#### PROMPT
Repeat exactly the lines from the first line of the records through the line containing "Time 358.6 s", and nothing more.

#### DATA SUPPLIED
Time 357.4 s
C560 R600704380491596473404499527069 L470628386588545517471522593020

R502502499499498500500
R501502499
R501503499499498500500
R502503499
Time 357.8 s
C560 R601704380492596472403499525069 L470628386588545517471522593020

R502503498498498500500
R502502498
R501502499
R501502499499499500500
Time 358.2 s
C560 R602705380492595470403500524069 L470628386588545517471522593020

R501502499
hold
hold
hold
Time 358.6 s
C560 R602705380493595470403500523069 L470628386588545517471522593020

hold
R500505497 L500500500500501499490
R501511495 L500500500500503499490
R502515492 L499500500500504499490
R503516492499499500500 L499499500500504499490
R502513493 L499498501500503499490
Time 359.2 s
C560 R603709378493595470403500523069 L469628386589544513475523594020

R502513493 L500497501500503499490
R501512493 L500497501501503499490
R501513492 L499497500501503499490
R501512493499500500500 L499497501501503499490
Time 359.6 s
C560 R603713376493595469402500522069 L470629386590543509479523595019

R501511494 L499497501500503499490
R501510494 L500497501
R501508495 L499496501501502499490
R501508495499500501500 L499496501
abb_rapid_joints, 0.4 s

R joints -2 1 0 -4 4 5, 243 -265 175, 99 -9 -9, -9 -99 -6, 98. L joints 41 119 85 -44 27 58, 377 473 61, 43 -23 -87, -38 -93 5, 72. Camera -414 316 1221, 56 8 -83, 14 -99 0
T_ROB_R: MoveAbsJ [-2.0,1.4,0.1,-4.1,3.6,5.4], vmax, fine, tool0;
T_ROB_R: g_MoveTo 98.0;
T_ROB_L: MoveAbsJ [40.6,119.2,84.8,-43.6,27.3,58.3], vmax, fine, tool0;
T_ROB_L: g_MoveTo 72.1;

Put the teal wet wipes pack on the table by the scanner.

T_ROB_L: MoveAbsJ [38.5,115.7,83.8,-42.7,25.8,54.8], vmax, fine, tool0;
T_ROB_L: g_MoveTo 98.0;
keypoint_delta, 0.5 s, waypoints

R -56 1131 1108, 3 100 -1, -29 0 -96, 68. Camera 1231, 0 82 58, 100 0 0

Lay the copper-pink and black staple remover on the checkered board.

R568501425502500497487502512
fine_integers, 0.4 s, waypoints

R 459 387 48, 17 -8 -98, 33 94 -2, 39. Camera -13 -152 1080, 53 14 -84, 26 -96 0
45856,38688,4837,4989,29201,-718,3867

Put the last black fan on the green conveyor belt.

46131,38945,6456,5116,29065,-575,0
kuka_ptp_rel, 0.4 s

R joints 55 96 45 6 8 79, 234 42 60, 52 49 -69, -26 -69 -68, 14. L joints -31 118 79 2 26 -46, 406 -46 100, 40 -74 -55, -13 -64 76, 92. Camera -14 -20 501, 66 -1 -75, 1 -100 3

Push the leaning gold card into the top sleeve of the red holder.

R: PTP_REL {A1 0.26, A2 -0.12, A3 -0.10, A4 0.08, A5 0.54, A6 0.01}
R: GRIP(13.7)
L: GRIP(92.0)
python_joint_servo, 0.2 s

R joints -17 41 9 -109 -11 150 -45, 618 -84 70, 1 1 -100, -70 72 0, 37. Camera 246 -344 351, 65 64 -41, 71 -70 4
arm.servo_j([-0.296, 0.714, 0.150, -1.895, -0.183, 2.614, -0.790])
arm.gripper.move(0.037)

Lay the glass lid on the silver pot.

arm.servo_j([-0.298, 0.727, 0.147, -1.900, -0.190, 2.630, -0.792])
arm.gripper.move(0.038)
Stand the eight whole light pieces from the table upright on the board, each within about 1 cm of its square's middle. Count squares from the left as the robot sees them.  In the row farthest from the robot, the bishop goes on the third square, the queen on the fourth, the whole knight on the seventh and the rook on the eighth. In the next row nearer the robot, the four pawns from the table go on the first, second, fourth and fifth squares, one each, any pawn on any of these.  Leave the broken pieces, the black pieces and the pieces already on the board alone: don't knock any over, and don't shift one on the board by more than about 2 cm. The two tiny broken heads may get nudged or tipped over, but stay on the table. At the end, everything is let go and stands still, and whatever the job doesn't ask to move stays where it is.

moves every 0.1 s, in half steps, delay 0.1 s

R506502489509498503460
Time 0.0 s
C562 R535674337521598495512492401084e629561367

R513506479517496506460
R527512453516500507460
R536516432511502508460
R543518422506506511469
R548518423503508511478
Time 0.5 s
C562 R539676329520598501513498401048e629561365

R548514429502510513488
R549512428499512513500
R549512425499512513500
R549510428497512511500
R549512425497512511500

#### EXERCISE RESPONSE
Time 357.4 s
C560 R600704380491596473404499527069 L470628386588545517471522593020

R502502499499498500500
R501502499
R501503499499498500500
R502503499
Time 357.8 s
C560 R601704380492596472403499525069 L470628386588545517471522593020

R502503498498498500500
R502502498
R501502499
R501502499499499500500
Time 358.2 s
C560 R602705380492595470403500524069 L470628386588545517471522593020

R501502499
hold
hold
hold
Time 358.6 s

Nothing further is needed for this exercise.